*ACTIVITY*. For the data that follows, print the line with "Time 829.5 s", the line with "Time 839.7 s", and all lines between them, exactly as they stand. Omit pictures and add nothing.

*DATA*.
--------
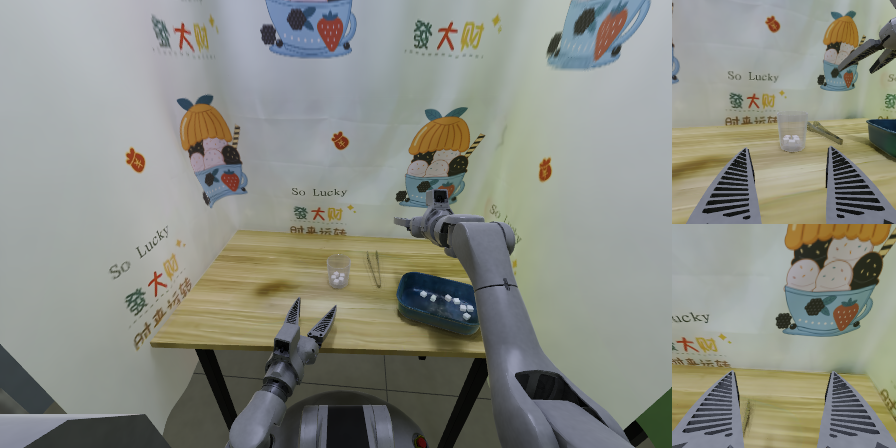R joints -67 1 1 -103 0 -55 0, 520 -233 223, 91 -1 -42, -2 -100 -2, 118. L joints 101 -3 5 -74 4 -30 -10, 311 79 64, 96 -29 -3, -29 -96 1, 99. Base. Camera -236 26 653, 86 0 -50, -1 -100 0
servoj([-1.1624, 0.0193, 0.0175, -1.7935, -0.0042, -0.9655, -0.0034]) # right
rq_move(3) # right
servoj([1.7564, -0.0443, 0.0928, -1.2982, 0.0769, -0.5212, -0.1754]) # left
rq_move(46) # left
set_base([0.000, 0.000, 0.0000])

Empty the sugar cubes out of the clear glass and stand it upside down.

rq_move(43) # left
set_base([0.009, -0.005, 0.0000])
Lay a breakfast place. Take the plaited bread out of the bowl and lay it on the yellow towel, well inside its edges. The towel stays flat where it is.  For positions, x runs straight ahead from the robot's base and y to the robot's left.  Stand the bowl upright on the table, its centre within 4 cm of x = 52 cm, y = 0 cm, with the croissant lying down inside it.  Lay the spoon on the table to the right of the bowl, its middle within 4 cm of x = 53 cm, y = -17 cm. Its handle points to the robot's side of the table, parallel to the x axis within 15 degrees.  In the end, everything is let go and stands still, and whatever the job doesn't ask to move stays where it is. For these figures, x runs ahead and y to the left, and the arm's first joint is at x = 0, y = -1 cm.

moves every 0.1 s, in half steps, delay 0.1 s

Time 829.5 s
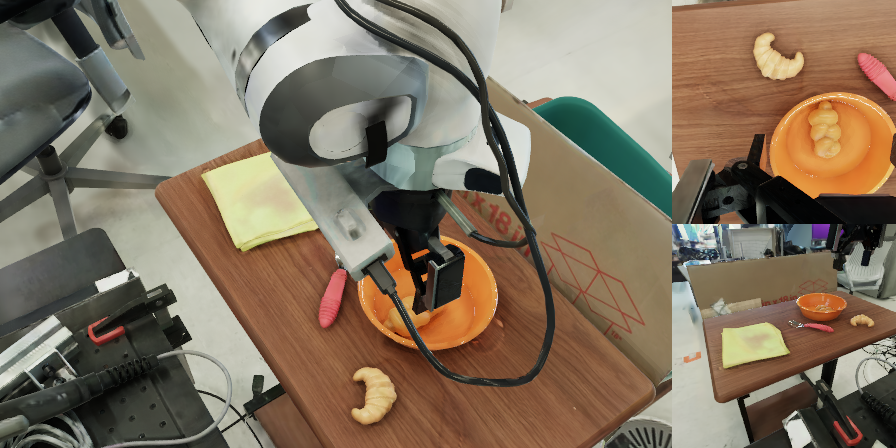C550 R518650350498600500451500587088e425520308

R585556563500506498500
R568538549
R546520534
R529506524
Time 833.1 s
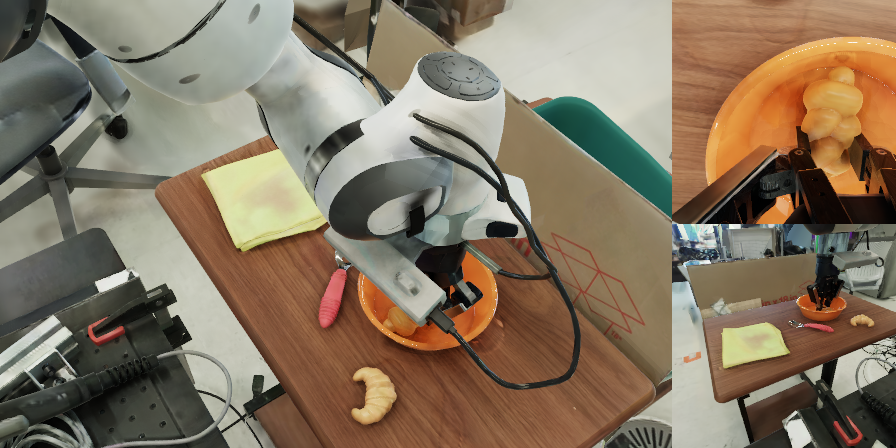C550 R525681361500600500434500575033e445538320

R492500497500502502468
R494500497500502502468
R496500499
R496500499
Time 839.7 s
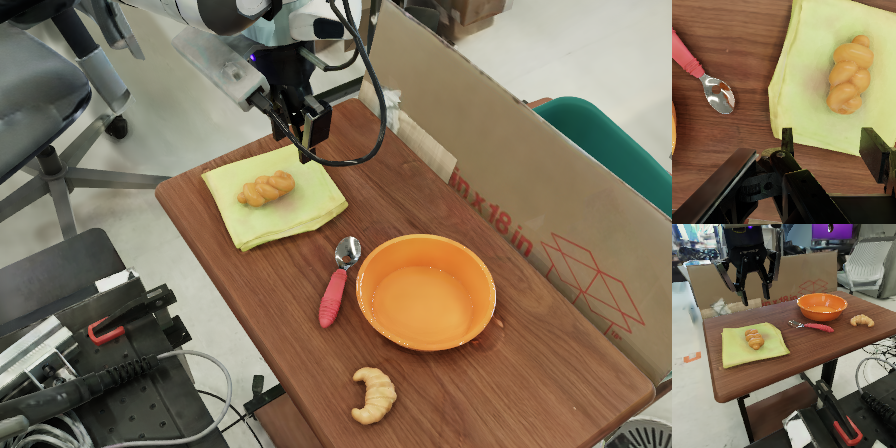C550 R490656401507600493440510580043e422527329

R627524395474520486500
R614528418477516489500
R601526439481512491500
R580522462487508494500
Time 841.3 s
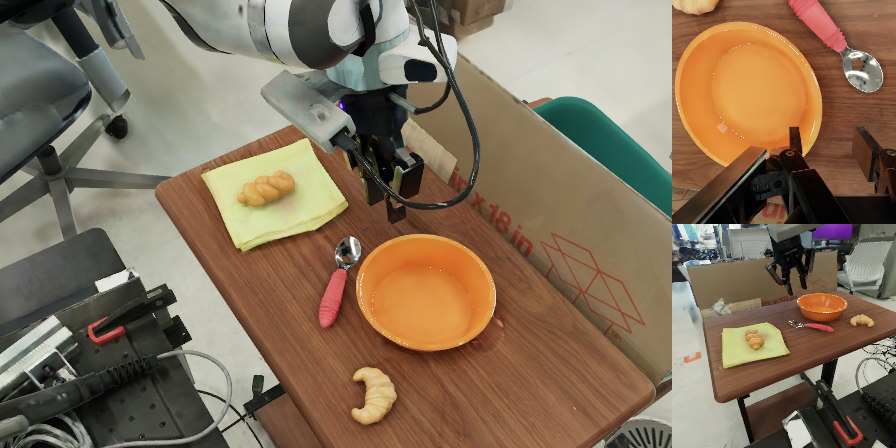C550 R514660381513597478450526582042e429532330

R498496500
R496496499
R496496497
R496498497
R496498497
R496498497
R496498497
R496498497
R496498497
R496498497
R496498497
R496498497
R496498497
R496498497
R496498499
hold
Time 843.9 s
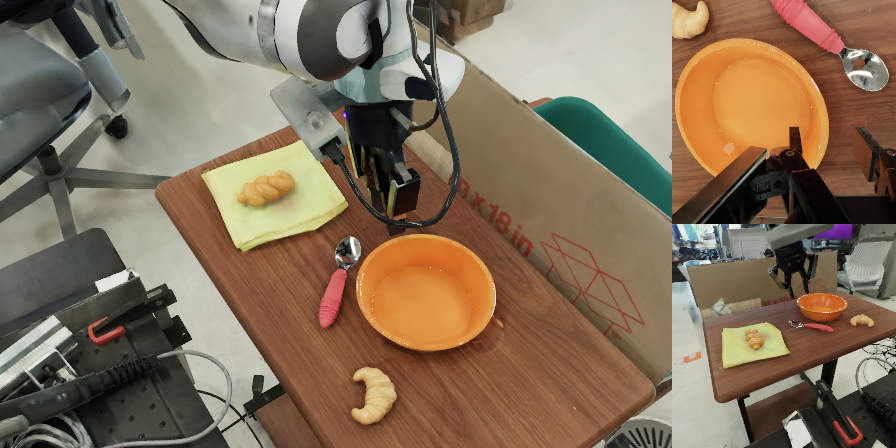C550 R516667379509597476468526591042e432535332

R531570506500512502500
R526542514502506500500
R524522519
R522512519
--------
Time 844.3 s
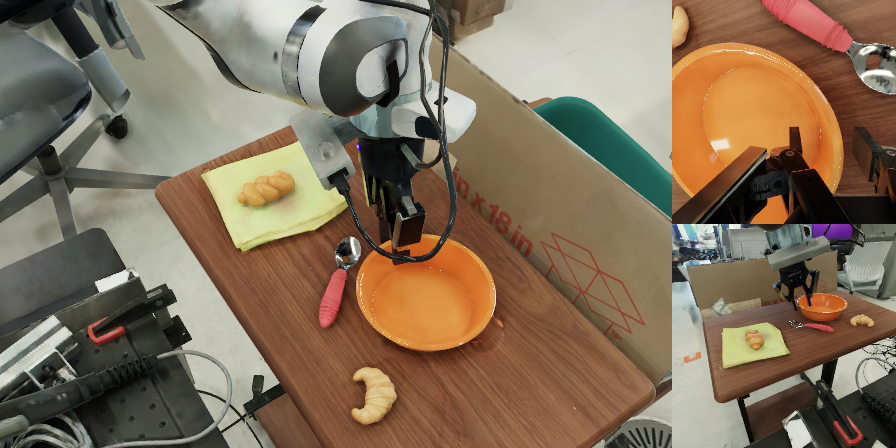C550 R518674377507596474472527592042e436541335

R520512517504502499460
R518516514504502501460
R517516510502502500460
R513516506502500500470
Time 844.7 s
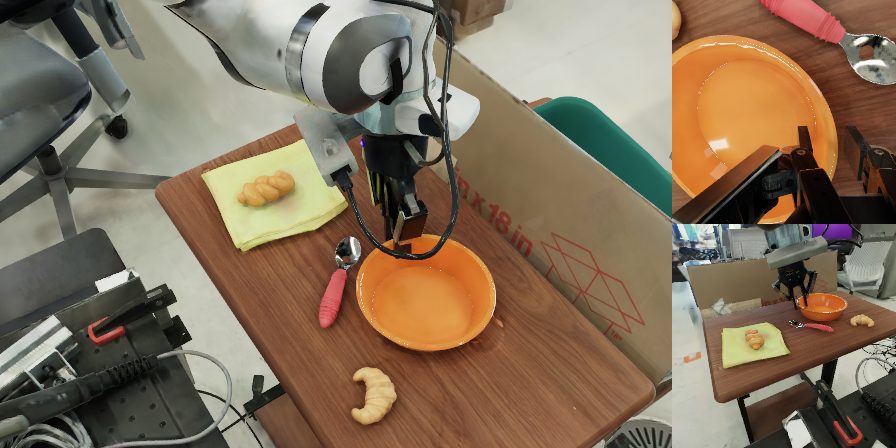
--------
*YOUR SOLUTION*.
Time 829.5 s
C550 R518650350498600500451500587088e425520308

R585556563500506498500
R568538549
R546520534
R529506524
Time 833.1 s
C550 R525681361500600500434500575033e445538320

R492500497500502502468
R494500497500502502468
R496500499
R496500499
Time 839.7 s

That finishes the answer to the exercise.